Moving to Russia is often synonymous with relocation to Moscow or St Petersburg in the minds of many expats-to-be. But don’t reduce the biggest country in the world, with its rich culture and history, to just its two largest cities. There are many more places in Russia that attract expats. We have compiled a short selection below.
Moscow — The Russian Capital
Naturally, Moscow is an expat hotspot, thanks to its status as the political, economic and cultural center of Russia. Check out our guide to moving to Moscow for more in-depth information on the nation’s capital. The city’s importance and appeal for expats is hard to beat.
Saint Petersburg — Explore the Treasures of the City
St Petersburg, Russia’s westernmost metropolis, is also popular among expats. Abbreviated to “Piter” by its inhabitants, the city has a lot to offer — not just its employment prospects, but also a lively cultural life and beautiful architecture. The history is also worth exploring, as the city was Russia’s former capital and the seat of the Tsars for hundreds of years.

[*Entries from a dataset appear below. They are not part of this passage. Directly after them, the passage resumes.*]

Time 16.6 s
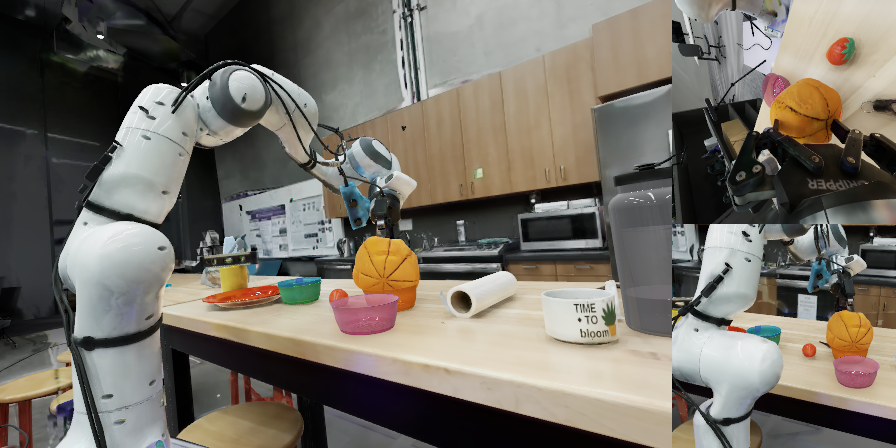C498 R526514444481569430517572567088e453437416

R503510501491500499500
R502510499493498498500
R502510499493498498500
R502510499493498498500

St Petersburg is one of the most important centers for trade, research, and industry in all of Russia, and comes a close second after Moscow in importance for expats, despite the former having less than half of the capital’s population (five million compared to over twelve million). The city’s main industries include oil and gas production, aerospace engineering, and shipbuilding, as well as various other types of technology production. The city is home to many offices and headquarters of major national and international companies, as well as a large international port, leading it to be described as the “marine capital of Russia”.
The city also hosts the annual St. Petersburg International Economic Forum, an economic business conference attracting professionals and executives from all over the world. St Petersburg also has excellent transport links, with highways and rail routes connecting it to the rest of Russia, and Pulkovo Airport offers flights around the globe. Its status as an international and financial hub makes Russia’s “gate to Europe” an intriguing option for expats.
Yekaterinburg — The City at the Imaginary Border
Of course, moving to Russia doesn’t mean you have to settle in the two main Western metropolises above, and the country has much more to offer. Yekaterinburg is located on the border between Europe and Asia, in the Ural region, which has resulted in a fascinating blend of Siberian and Uralian culture. Historically, the city was founded in the 18th century in order to connect the two continents and was known as the “window to Asia”. It also became the mining capital of Russia, a reputation that persists today.
Due to the Ural Mountains’ rich variety of natural resources, particularly minerals and ores, the machinery and metal industry in the city is booming and offers many employment opportunities for experienced expats, especially in the Yekaterinburg-City business park, a large industrial park completed in 2015.
Novosibirsk — Russia’s Heartland
Most people think of Siberia as a frozen wasteland, but the region has much more to offer than that. Siberia’s wealth of natural resources and large industrial output means that venturing into Russia’s central region can be a beneficial career step for many expats. Novosibirsk, the third-largest city in Russia, is the perfect destination for this, with an impressive industrial sector dealing with aviation, metal working, and nuclear energy, among others.
Located in southwestern Siberia and over three thousand kilometers from Moscow, Novosibirsk is a relatively new city, founded in the late 19th century for workers constructing the Trans-Siberian Railway. It is also a major center for scientific research, with more than a hundred scientific institutions in the city, and the renowned academic town of Akademgorodok located just outside.
Despite having a population of only 1.5 million (which is significantly less than that of Moscow and Saint Petersburg), Novosibirsk still has extensive transportation links and its own international airport: Tolmachevo Airport offers flights all over the country and to many destinations in Europe and Asia.
Nizhny Novgorod — Perfect for IT Jobs
Expats using their time in Russia to further their computing career should take a closer look at Nizhny Novgorod. Historically the trade capital of Russia, this ancient city is located in the west of the country and is only 400 kilometres from Moscow. Russia’s fifth-largest city is one of the nation’s hotspots for producing software and hardware. In 2015, the Ankudinovka IT Park opened, providing more opportunity for employment in the technology sector in the city.
It also has a flourishing engineering industry specializing in transportation, especially automobiles. The Gorky Automobile Plant (GAZ) is a major automobile manufacturer located in Nizhny Novgorod. The city will soon become even more attractive for working expats, as it has recently been designated one of the “industrial clusters” of the Russian Federation, which means the automotive industry will benefit from more investment.